We recently finished migrating accessions and finding aids from an Access database appropriately named The Beast into ArchivesSpace. The original intention long ago was that the data would be more structured and easier to migrate if stored in Access. But we found that structure does not matter if, after 20 years, no one approached data entry very consistently. All the data required a lot of cleanup - the accessions through the use of OpenRefine (and manually review of control files by curators). Finding aids required much more intensive work to get from the (technically valid) EAD XML generated from our database into EAD XML that adhered to import rules and data structures required and/or supported by ArchivesSpace. This work required Python scripts, some more Python scripts, some OpenRefine, then some more Python, then XSLT, then Schematron.

We are also getting super close to beginning to migrate our metadata for digital collections out of Fedora 2 (in which we use a homegrown metadata schema that sort of resembles MODS) into Fedora 4 and RDF. We are still finalizing our metadata model/application profile, and trying to work out how we will deal with local authorities, as well as how we will map objects to URIs, with LCSH subject headings giving me the biggest headaches.

Indiana University Migration Summary

IU is still in the planning stages but migration from Fedora 3 to Fedora 4 is supposed to happen within the next year. As the metadata person, I need a plan to handle our descriptive metadata in Fedora (in MODS for the most part but some is also custom) and possibly a way to manage transforming METS into manageable structural information in RDF - using PCDM possibly. We are already in the process of mapping descriptive metadata to share with DPLA and, in doing that work, it seems like a good opportunity to reconcile to Linked Data where we can. We’ve also been involved in the MODS to RDF Subgroup work that’s been happening in the Hydra community to offer a recommended path to simple RDF for use in Fedora. So the migration path might end up looking like a mapping from MODS to RDF for collections that use MODS and incorporating Linked Data if a collection is reconciled to map to DPLA. That’s what I hope to have figured out by DLF time.

Northwestern University Migration Summary

NUL is planning two (!) migrations soon. One is migrating our Avalon instance from 4 to Avalon 6.X - this also requires migrating our metadata from Fedora 3 to Fedora 4. We are hoping for this migration to be complete by our Fall quarter.
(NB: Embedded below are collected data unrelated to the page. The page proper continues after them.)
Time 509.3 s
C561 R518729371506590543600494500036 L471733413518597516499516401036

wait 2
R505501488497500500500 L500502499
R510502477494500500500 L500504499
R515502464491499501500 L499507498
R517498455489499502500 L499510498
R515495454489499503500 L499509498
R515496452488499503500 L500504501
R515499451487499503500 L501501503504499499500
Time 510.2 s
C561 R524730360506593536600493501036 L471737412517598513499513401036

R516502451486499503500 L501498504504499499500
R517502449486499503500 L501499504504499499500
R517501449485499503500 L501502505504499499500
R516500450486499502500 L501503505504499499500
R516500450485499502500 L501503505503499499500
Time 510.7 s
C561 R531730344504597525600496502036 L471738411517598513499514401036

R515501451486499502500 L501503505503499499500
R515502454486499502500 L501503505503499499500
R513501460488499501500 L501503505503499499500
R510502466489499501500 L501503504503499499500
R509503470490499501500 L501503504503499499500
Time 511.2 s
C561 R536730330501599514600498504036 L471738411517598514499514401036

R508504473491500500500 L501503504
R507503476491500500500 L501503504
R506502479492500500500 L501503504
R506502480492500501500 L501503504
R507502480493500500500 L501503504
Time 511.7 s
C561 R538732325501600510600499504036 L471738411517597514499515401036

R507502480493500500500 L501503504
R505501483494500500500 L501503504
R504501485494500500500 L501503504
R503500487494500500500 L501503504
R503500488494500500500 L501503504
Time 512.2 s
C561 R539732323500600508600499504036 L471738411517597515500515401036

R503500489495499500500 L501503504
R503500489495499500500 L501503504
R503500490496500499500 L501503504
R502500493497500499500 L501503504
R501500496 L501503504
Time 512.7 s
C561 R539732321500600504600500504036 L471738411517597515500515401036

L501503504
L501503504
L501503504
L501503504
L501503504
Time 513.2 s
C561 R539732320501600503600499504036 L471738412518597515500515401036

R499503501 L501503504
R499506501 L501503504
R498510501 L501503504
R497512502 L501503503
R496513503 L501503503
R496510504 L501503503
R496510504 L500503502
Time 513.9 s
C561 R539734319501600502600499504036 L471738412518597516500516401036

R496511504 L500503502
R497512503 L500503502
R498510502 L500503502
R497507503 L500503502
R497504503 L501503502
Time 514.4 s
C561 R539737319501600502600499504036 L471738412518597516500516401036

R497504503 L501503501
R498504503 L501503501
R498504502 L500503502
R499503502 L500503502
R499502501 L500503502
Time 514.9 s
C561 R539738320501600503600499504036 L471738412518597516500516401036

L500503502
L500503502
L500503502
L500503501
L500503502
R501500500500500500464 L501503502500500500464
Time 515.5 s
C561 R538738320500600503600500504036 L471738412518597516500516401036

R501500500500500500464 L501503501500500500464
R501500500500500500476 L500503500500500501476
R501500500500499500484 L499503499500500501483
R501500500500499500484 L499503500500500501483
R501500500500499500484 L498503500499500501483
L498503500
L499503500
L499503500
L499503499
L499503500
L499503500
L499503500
Our second migration will still be in the planning stages by DLF but we are developing a brand-new repository for all of our digital objects based on Hyrax/Fedora. Our other current repository is for images and uses VRA Core 4 and Fedora 3. Part of this migration means moving from VRA Core to RDF. We are also starting to work with DPLA on submitting our metadata of which little is Linked Data-compliant. Neither of our repositories have anything other than an identifier for our DC data streams so filling those out for DPLA and other uses will hopefully occur as well.

Duke University Migration Summary

DUL has been migrating it’s 20+ years of digital collections since 2015, and we are about halfway through (this might be ambitious since we did the ‘easy’ stuff first). The old platform is a Django/Python based custom application and all the metadata (loosely Dublin Core, with lots of ‘customization’) is encoded in METS. The new platform is a Fedora/Hydra/Blacklight stack, and the metadata is stored as N-Triples. We’re (mostly) storing ‘real’ predicates but aren’t storing URIs as values/objects yet - I just try to use linked data-ready vocabularies/thesauri so we can transform the values once we have that capability. The migration process has involved a lot of analysis and data wrangling using OpenRefine, regular expressions, and Ruby scripting. It’s slow going but the upside is that we’ve used the process as an opportunity to develop our first metadata application profile (still Dublin Core, still with some customizations, but a lot more constrained and carefully considered), in the hopes that future migrations will be a tad easier!